Panel A: Nanoparticle formulations were loaded with rhodamine 123 (green). OVCAR5 wild type (WT) and hypoxic (HYP) cells were treated with targeted nanoparticles (T), targeted nanoparticles in the presence of excess competitive EGFR antibody (TC), non-targeted nanoparticles (N), and non-targeted nanoparticles in the presence of excess competitive EGFR antibody (NC). Cells were imaged after 15 minutes and 30 minutes of treatment (A). Cell nuclei were stained with Hoechst 33342 (blue). The fluorescent images represent a merge of the blue and green fluorescence; corresponding DIC images are also shown. Targeted nanoparticle uptake is apparent at the early time points and is blocked by the competitive antibody. Panel B: Cells were treated with the rhodamine 123 loaded formulations, and the amount of rhodamine 123 taken up by the cells was quantified and converted to a percentage of the administered dose. Normoxic treatments are shown in black while the hypoxic treatments are shown in blue.

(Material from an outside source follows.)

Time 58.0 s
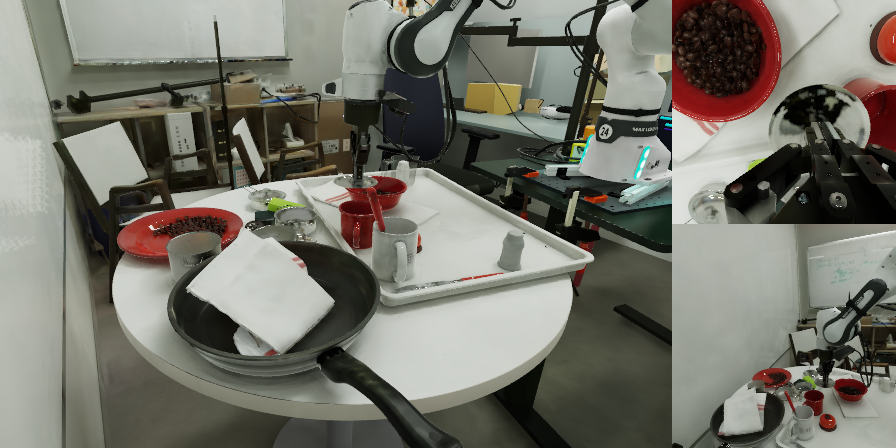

Cells were treated with the following nanoparticle formulations; non-targeted nanoparticles (solid white bar for normoxic cells; solid blue bar for hypoxic cells), targeted nanoparticles (solid black bar for normoxic cells; blue checkered bar for hypoxic cells), and targeted nanoparticles in the presence of excess competitive EGFR antibody (black/white speckled bar for normoxic cells; blue diagonal line bar for hypoxic cells). Cells were treated for 15 minutes, 30 minutes, 1 hour, 2 hours, 3 hours, and 6 hours. Fluorescence was quantified using a Bio-Tek Synergy HT plate reader. Each treatment represents an n=8.